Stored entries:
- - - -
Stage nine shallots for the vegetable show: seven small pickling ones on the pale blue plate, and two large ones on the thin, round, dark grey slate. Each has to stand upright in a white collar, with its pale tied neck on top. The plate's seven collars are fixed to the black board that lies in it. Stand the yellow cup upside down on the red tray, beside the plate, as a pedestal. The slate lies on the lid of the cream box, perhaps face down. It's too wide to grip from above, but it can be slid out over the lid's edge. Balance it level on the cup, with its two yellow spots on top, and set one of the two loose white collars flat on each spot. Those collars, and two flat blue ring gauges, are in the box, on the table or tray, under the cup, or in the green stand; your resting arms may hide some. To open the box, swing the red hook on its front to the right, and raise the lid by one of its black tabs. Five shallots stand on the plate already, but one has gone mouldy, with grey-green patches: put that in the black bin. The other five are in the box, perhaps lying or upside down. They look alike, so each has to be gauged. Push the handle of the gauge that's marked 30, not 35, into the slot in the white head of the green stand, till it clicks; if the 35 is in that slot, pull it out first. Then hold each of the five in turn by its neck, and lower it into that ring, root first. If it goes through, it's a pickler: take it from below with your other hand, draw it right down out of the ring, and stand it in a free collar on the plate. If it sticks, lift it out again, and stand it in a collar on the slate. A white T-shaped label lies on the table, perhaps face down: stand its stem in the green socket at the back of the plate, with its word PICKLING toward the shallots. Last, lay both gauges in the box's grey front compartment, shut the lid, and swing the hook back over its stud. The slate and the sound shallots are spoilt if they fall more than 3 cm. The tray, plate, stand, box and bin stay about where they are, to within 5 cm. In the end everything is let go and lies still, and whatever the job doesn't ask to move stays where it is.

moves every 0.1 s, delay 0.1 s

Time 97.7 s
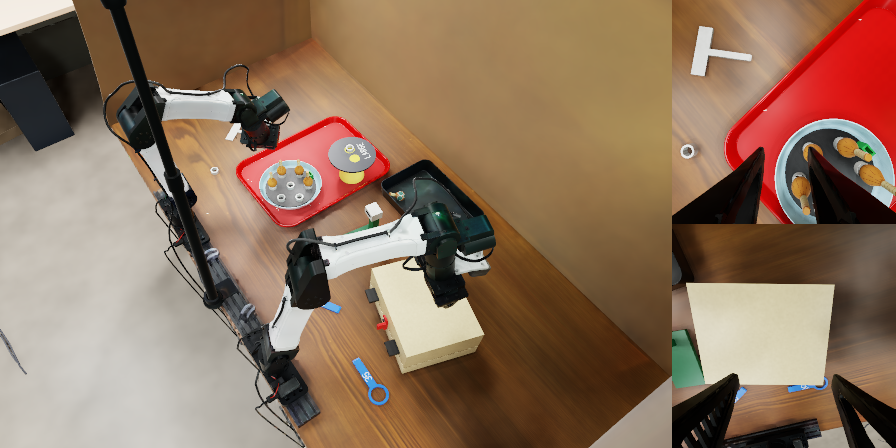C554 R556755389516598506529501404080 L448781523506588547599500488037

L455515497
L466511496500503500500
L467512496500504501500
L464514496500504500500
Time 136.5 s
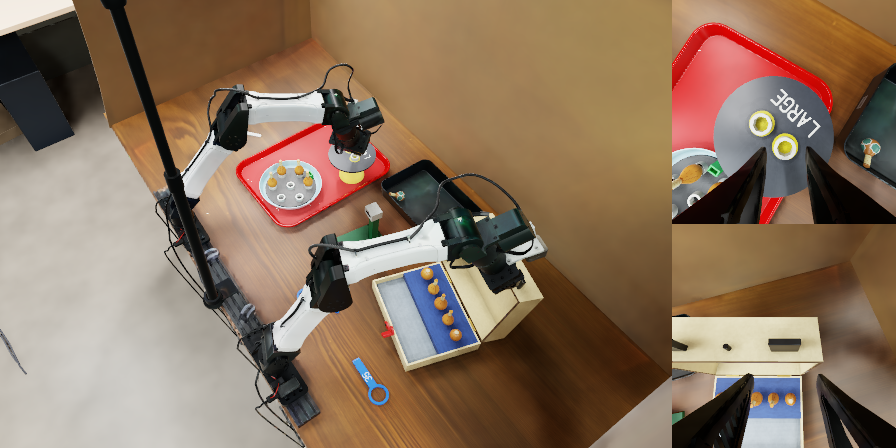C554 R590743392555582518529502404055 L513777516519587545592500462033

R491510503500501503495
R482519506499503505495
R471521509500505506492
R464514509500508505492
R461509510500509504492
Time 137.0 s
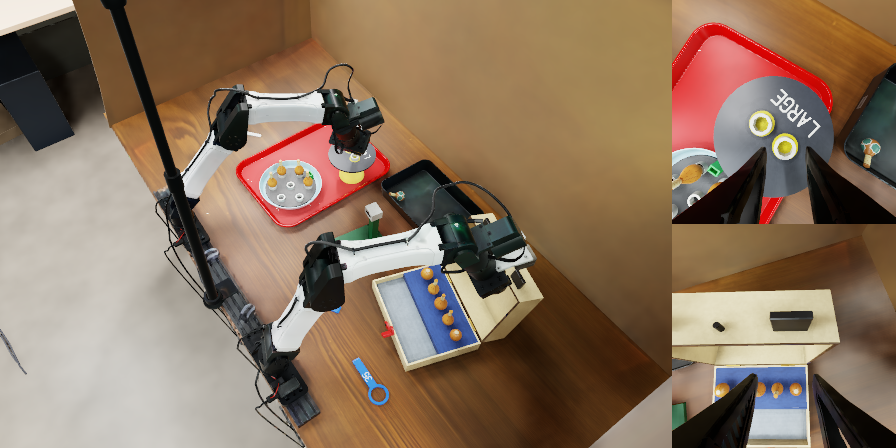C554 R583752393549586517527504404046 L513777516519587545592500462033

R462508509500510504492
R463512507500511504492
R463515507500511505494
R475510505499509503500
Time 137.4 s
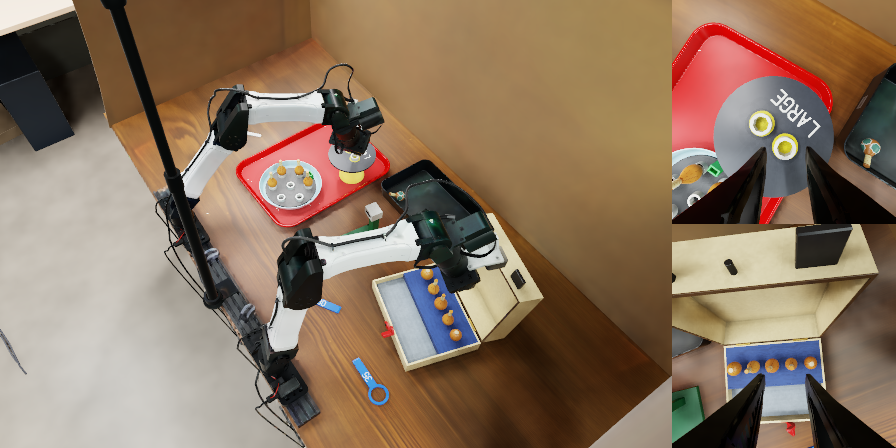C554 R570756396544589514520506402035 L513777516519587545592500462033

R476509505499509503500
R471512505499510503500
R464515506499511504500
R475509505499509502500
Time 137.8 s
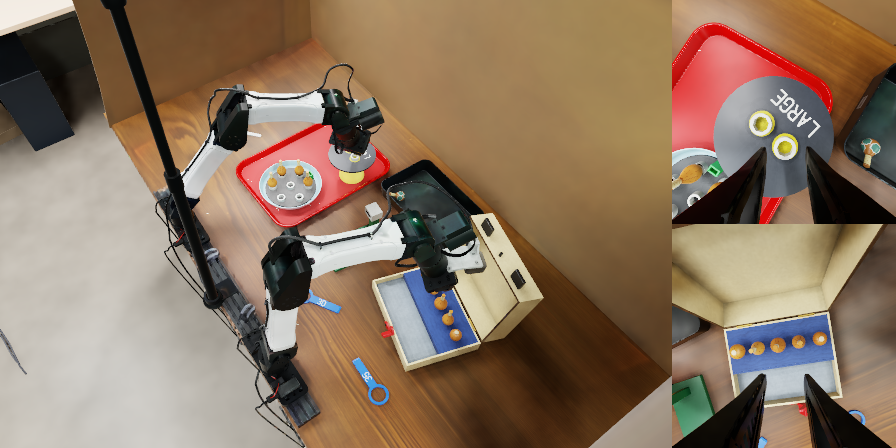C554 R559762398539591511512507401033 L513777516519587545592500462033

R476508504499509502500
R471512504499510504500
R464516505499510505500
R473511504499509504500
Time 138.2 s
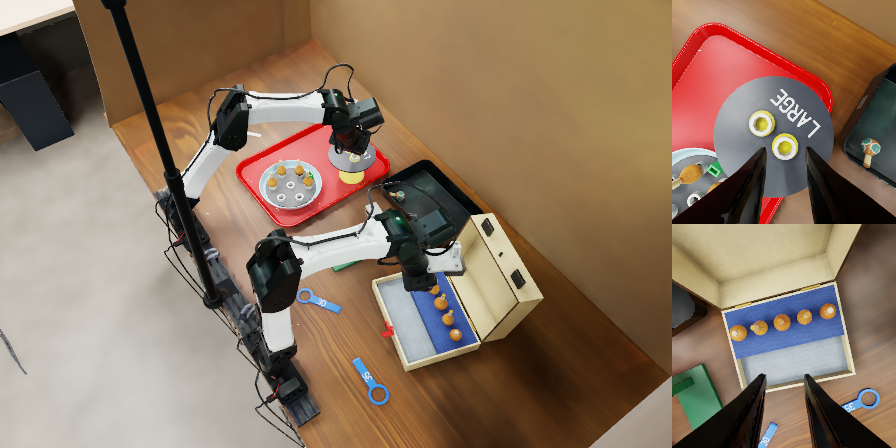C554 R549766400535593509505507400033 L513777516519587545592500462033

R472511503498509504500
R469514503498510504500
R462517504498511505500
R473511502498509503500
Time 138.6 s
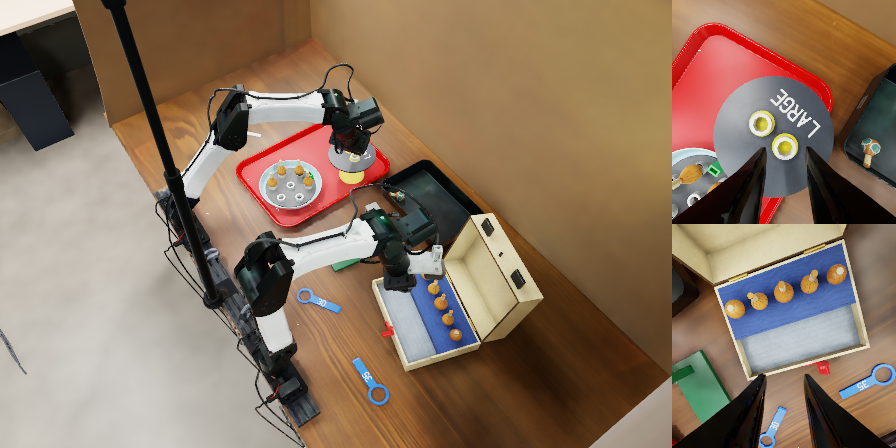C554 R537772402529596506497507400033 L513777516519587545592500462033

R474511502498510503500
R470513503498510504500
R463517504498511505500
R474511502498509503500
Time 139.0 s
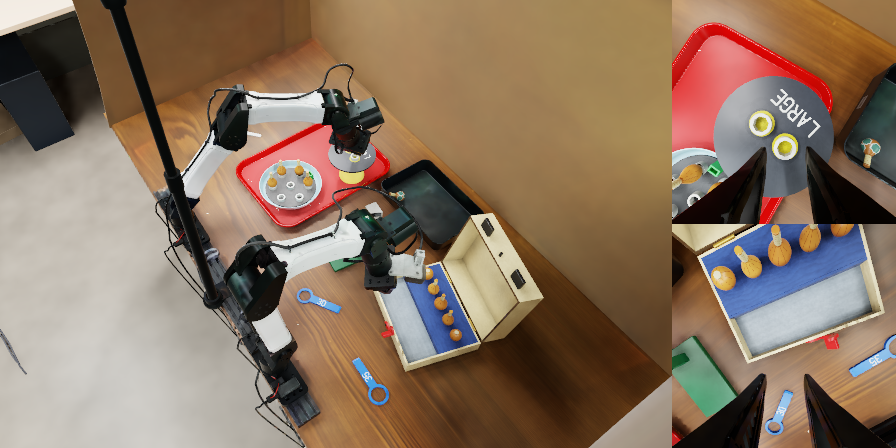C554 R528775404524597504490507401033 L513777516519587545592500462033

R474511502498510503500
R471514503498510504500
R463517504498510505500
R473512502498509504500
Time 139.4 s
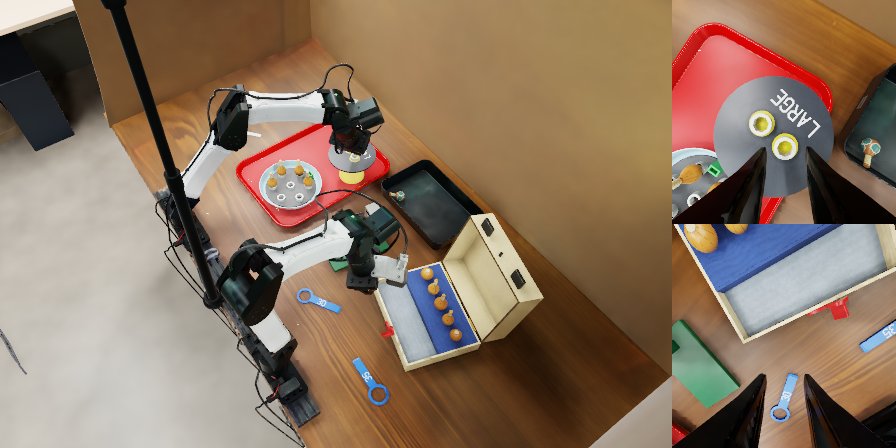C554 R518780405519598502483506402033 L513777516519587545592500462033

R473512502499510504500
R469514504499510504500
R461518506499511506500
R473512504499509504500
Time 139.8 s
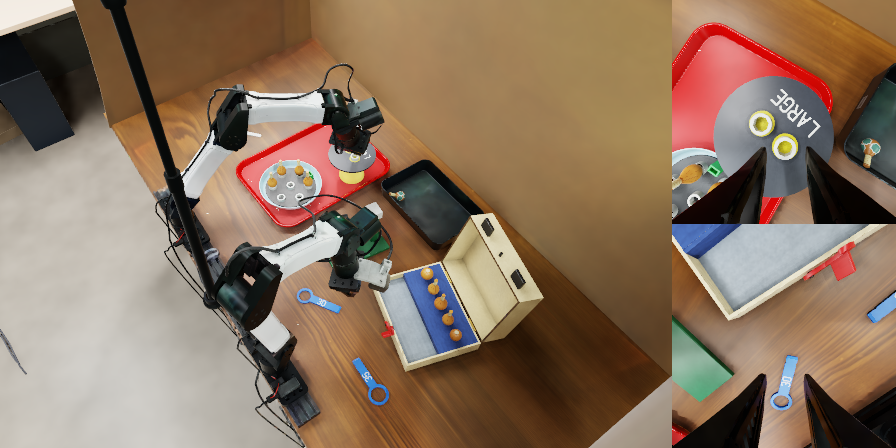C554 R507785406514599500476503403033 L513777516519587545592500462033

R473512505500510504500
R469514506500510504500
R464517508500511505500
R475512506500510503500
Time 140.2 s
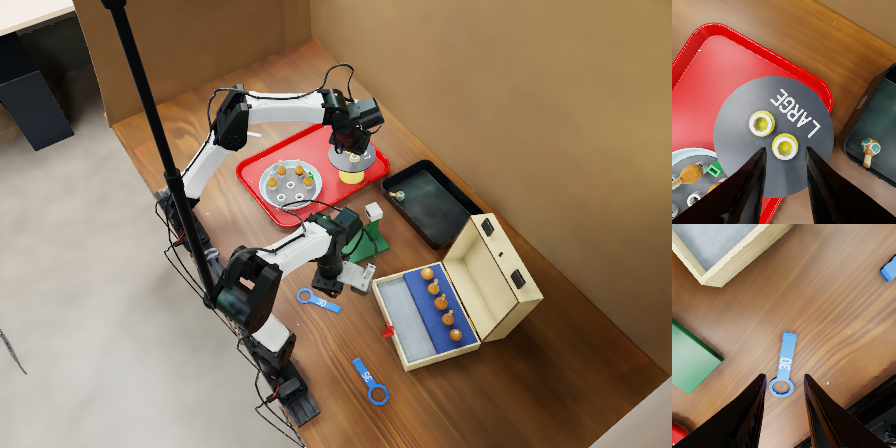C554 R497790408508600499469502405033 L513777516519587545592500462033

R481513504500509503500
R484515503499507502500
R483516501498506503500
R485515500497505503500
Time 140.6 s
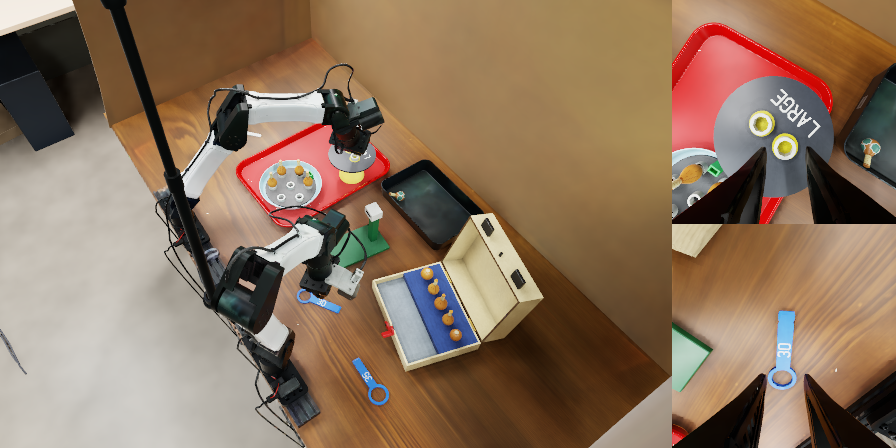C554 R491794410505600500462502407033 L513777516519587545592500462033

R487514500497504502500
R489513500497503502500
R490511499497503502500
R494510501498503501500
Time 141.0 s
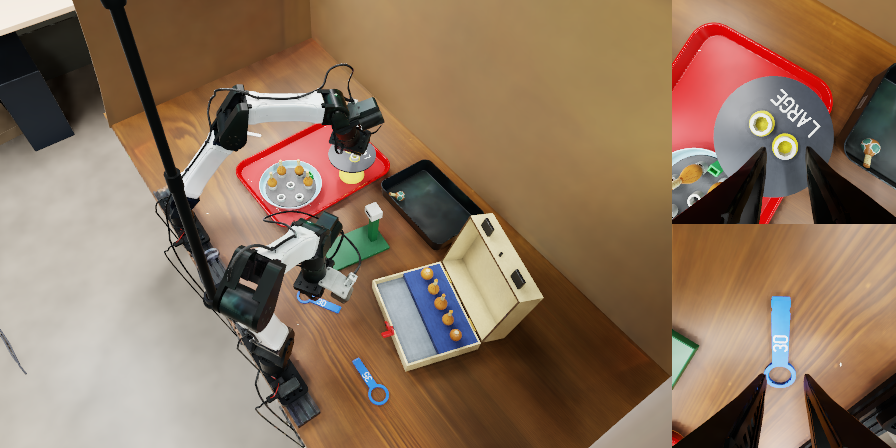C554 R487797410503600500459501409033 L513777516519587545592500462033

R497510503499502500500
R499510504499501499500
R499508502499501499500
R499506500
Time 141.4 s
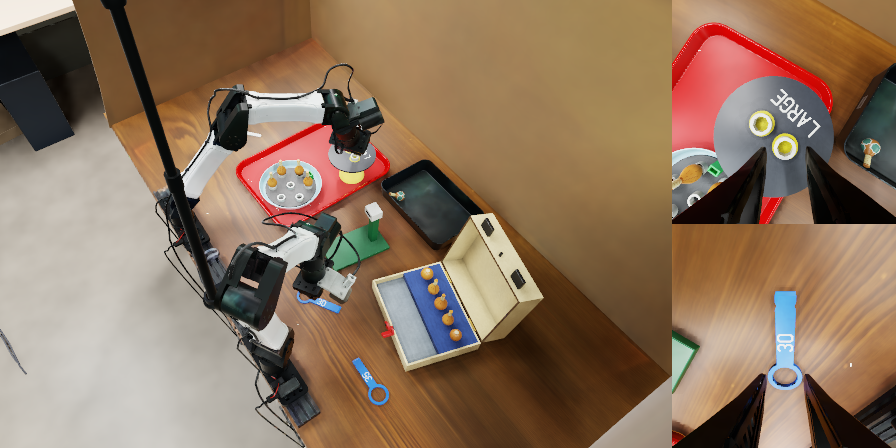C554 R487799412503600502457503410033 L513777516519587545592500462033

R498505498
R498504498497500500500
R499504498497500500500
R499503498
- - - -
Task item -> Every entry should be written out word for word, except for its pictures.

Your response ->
Stage nine shallots for the vegetable show: seven small pickling ones on the pale blue plate, and two large ones on the thin, round, dark grey slate. Each has to stand upright in a white collar, with its pale tied neck on top. The plate's seven collars are fixed to the black board that lies in it. Stand the yellow cup upside down on the red tray, beside the plate, as a pedestal. The slate lies on the lid of the cream box, perhaps face down. It's too wide to grip from above, but it can be slid out over the lid's edge. Balance it level on the cup, with its two yellow spots on top, and set one of the two loose white collars flat on each spot. Those collars, and two flat blue ring gauges, are in the box, on the table or tray, under the cup, or in the green stand; your resting arms may hide some. To open the box, swing the red hook on its front to the right, and raise the lid by one of its black tabs. Five shallots stand on the plate already, but one has gone mouldy, with grey-green patches: put that in the black bin. The other five are in the box, perhaps lying or upside down. They look alike, so each has to be gauged. Push the handle of the gauge that's marked 30, not 35, into the slot in the white head of the green stand, till it clicks; if the 35 is in that slot, pull it out first. Then hold each of the five in turn by its neck, and lower it into that ring, root first. If it goes through, it's a pickler: take it from below with your other hand, draw it right down out of the ring, and stand it in a free collar on the plate. If it sticks, lift it out again, and stand it in a collar on the slate. A white T-shaped label lies on the table, perhaps face down: stand its stem in the green socket at the back of the plate, with its word PICKLING toward the shallots. Last, lay both gauges in the box's grey front compartment, shut the lid, and swing the hook back over its stud. The slate and the sound shallots are spoilt if they fall more than 3 cm. The tray, plate, stand, box and bin stay about where they are, to within 5 cm. In the end everything is let go and lies still, and whatever the job doesn't ask to move stays where it is.

moves every 0.1 s, delay 0.1 s

Time 97.7 s
C554 R556755389516598506529501404080 L448781523506588547599500488037

L455515497
L466511496500503500500
L467512496500504501500
L464514496500504500500
Time 136.5 s
C554 R590743392555582518529502404055 L513777516519587545592500462033

R491510503500501503495
R482519506499503505495
R471521509500505506492
R464514509500508505492
R461509510500509504492
Time 137.0 s
C554 R583752393549586517527504404046 L513777516519587545592500462033

R462508509500510504492
R463512507500511504492
R463515507500511505494
R475510505499509503500
Time 137.4 s
C554 R570756396544589514520506402035 L513777516519587545592500462033

R476509505499509503500
R471512505499510503500
R464515506499511504500
R475509505499509502500
Time 137.8 s
C554 R559762398539591511512507401033 L513777516519587545592500462033

R476508504499509502500
R471512504499510504500
R464516505499510505500
R473511504499509504500
Time 138.2 s
C554 R549766400535593509505507400033 L513777516519587545592500462033

R472511503498509504500
R469514503498510504500
R462517504498511505500
R473511502498509503500
Time 138.6 s
C554 R537772402529596506497507400033 L513777516519587545592500462033

R474511502498510503500
R470513503498510504500
R463517504498511505500
R474511502498509503500
Time 139.0 s
C554 R528775404524597504490507401033 L513777516519587545592500462033

R474511502498510503500
R471514503498510504500
R463517504498510505500
R473512502498509504500
Time 139.4 s
C554 R518780405519598502483506402033 L513777516519587545592500462033

R473512502499510504500
R469514504499510504500
R461518506499511506500
R473512504499509504500
Time 139.8 s
C554 R507785406514599500476503403033 L513777516519587545592500462033

R473512505500510504500
R469514506500510504500
R464517508500511505500
R475512506500510503500
Time 140.2 s
C554 R497790408508600499469502405033 L513777516519587545592500462033

R481513504500509503500
R484515503499507502500
R483516501498506503500
R485515500497505503500
Time 140.6 s
C554 R491794410505600500462502407033 L513777516519587545592500462033

R487514500497504502500
R489513500497503502500
R490511499497503502500
R494510501498503501500
Time 141.0 s
C554 R487797410503600500459501409033 L513777516519587545592500462033

R497510503499502500500
R499510504499501499500
R499508502499501499500
R499506500
Time 141.4 s
C554 R487799412503600502457503410033 L513777516519587545592500462033

R498505498
R498504498497500500500
R499504498497500500500
R499503498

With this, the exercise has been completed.